Keeping to my gut instinct from last year – that the 2013 transportation debate could decide the winner of the governor’s race by the Ides of March – let’s examine a populist political play that worked in Virginia’s past but is not being tried by either Bolling, Cuccinelli or McAuliffe on this issue.

I get the reason Bolling isn’t going populist here; he needs to back McD to the hilt on transportation to have any credibility as an independent candidate in this particular contest. Besides, “Twinky” (Bolling’s nickname) simply isn’t credible as a populist. I likewise get why McAuliffe isn’t going populist here. He is smart to stay silent and let Senate Democrats have the most room to negotiate. T-Mac can wait to see how the chess board plays out. It is the smart play for the front-runner.  

Thus, by default or deduction, the populist play falls into Cuccinelli’s lap. What is the populist play against McD’s transportation plan? Namely, the elimination of the 17.5 cent per gallon gas tax will put millions of real dollars (not Bob Marshall play money) into the coffers of the big oil companies and their distributors, not into the wallets and purses of Virginia motorists. That is to say: the practical fiscal reality of the governor’s plan will be to make Virginians pay nearly $3 billion in new sales taxes to the government that they are currently not paying (using the same 5 year-time frame used in the current legislative debate) and enrich the oil companies by $billions of dollars in the process.  This is not very populist is it?

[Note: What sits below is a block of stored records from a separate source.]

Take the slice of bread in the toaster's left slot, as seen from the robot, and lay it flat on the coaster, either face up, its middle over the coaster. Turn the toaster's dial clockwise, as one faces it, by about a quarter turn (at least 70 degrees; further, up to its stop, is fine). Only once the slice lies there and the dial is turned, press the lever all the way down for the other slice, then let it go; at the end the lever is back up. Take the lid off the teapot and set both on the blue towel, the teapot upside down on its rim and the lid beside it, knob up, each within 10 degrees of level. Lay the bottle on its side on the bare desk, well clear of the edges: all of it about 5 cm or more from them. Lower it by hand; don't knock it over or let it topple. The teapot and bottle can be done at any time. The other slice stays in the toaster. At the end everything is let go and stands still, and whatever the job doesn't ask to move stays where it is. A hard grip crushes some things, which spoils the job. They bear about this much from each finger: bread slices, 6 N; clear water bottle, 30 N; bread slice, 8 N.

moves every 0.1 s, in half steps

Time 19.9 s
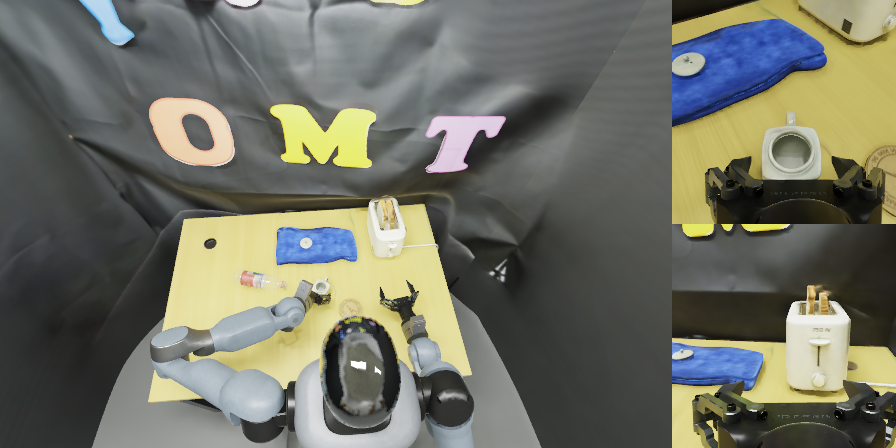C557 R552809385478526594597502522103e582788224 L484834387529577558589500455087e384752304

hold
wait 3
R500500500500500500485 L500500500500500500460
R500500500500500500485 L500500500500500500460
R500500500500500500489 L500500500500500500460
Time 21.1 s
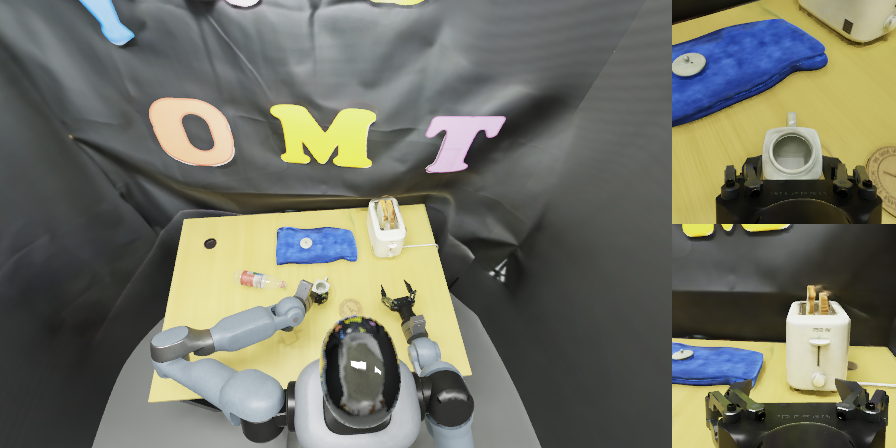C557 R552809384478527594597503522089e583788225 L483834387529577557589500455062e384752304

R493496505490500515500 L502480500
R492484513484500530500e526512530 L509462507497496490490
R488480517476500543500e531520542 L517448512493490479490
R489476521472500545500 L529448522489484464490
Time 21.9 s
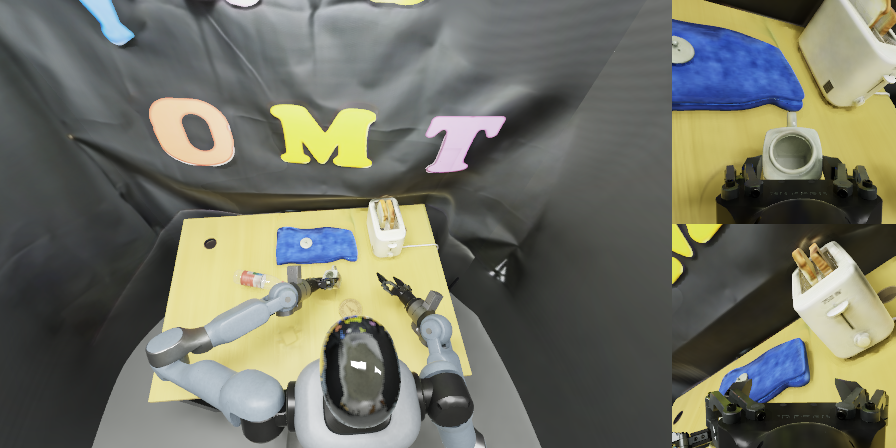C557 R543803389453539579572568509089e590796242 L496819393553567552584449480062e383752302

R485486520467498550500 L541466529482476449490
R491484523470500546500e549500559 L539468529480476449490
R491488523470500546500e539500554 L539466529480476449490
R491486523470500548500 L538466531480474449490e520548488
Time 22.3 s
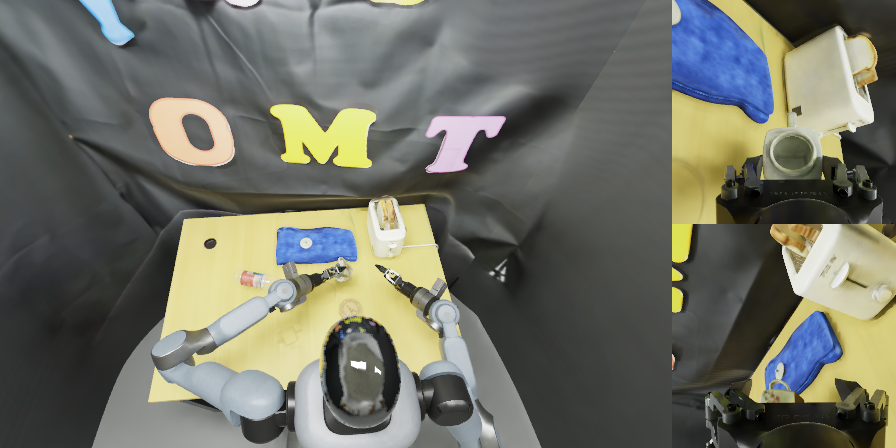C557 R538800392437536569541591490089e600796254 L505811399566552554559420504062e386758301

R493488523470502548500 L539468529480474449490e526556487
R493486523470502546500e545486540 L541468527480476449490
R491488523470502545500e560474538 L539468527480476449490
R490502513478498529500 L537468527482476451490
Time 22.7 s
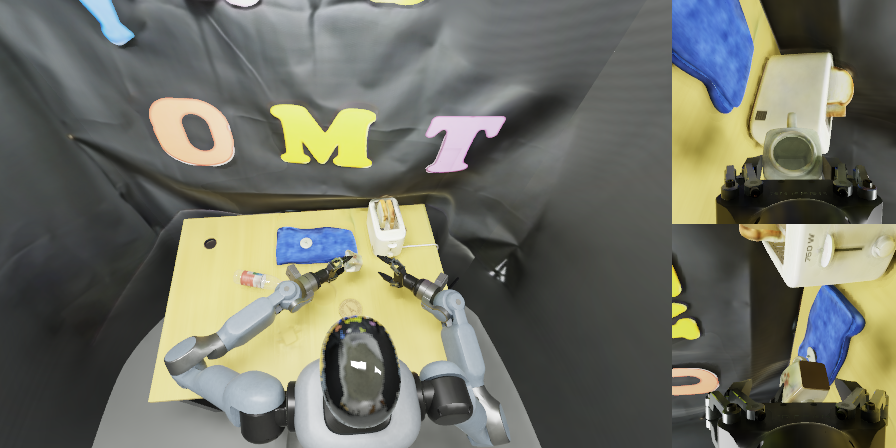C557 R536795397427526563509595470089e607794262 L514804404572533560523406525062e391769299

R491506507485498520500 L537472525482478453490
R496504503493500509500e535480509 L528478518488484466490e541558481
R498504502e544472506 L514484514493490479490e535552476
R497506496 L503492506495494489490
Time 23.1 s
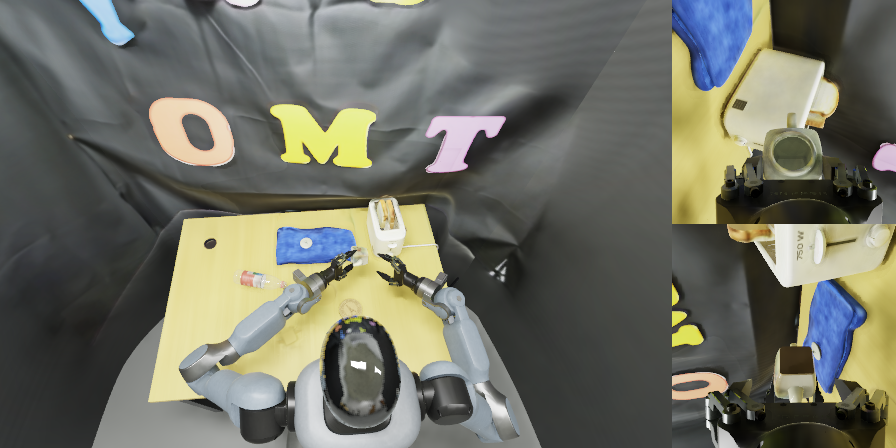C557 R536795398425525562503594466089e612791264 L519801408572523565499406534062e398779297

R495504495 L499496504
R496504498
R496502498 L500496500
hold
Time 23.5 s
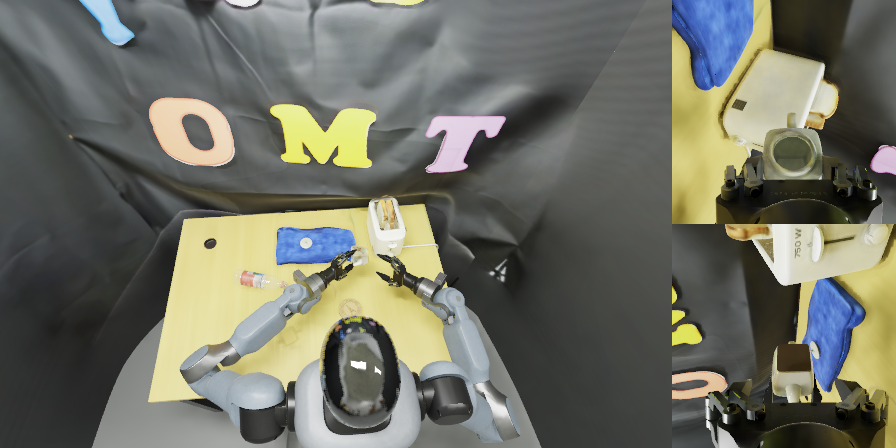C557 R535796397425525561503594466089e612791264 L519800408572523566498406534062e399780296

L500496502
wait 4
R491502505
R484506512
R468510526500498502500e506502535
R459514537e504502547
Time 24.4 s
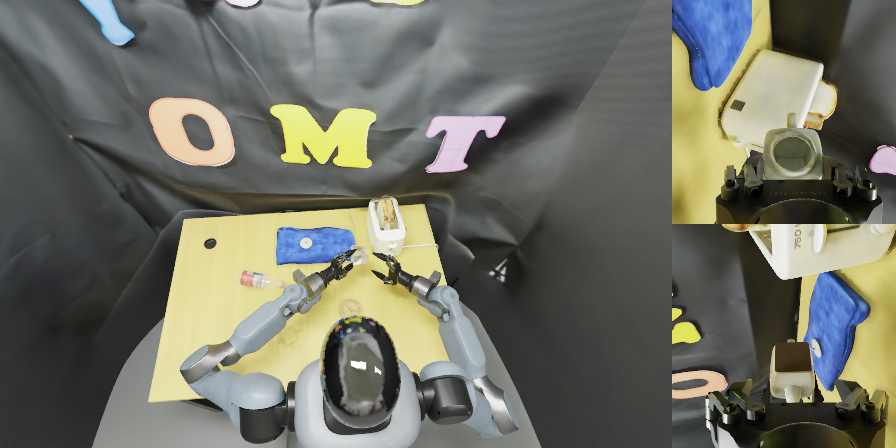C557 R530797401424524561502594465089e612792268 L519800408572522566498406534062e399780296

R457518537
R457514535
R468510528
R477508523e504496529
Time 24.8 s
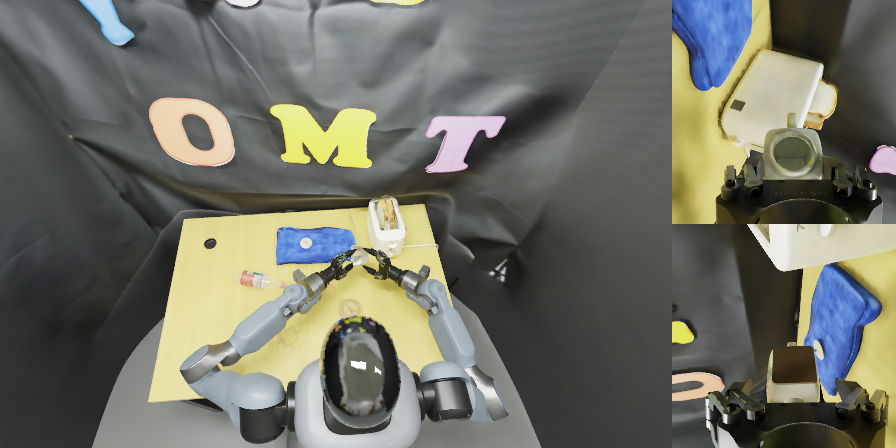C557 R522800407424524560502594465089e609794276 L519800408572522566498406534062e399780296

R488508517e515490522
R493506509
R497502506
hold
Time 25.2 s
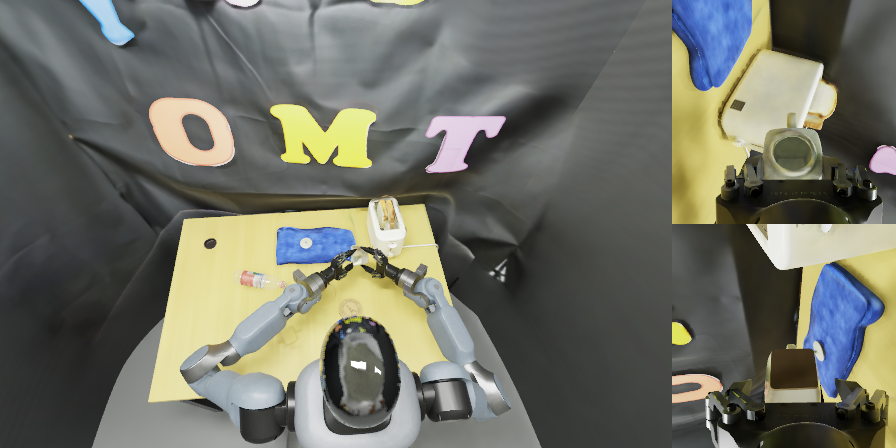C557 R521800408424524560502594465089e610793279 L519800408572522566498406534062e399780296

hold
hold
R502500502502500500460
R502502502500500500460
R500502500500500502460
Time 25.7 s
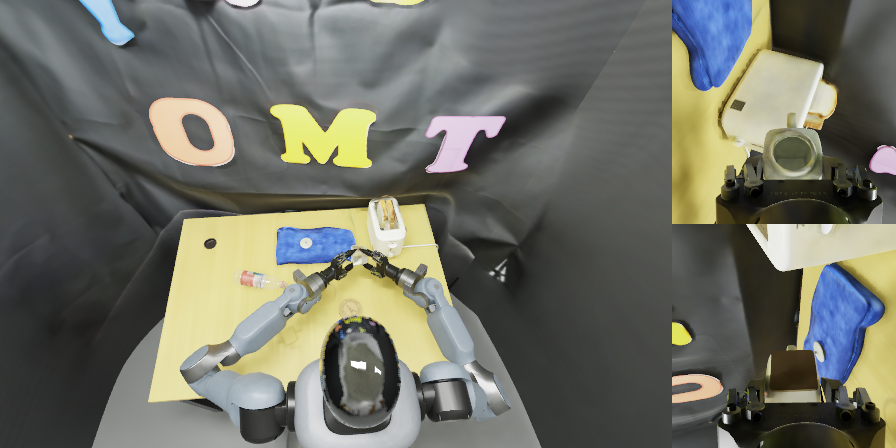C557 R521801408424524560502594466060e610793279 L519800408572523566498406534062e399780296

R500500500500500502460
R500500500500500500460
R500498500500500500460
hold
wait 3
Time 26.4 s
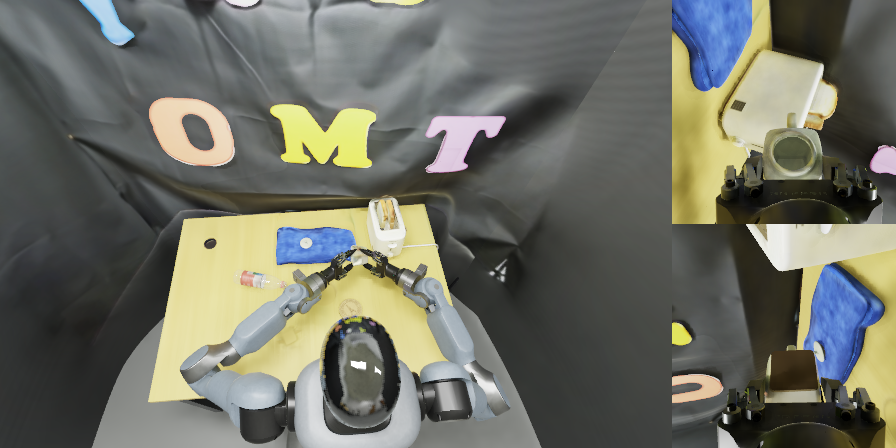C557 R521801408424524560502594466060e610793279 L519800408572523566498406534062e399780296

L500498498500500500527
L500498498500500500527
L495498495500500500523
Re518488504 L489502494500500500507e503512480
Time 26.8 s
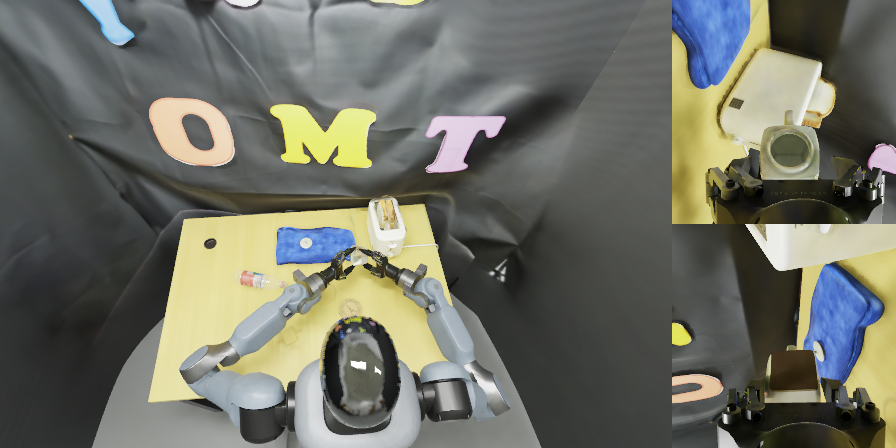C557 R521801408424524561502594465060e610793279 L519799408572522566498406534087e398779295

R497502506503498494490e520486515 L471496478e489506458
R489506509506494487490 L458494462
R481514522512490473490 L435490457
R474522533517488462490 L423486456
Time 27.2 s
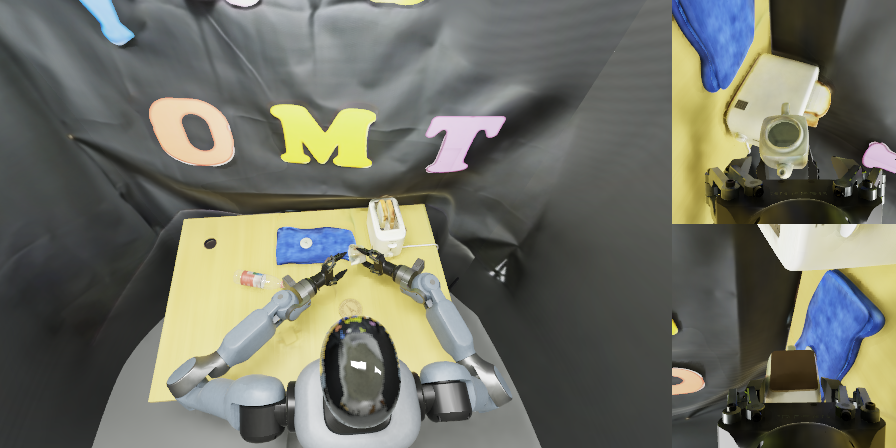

The comeback from MCD and allies is this bit of populism, namely the elimination of the 17.5 cent per gallon gas tax, will cause gas prices at the pump to drop by roughly the same amount due to competition, since competitors would then have room to drop the price by this amount and still make their same profit. Thus, according to McD and his economic theorists, motorists will save $3.5 billion over this same five year period as money that once went for gas taxes will stay in their pockets.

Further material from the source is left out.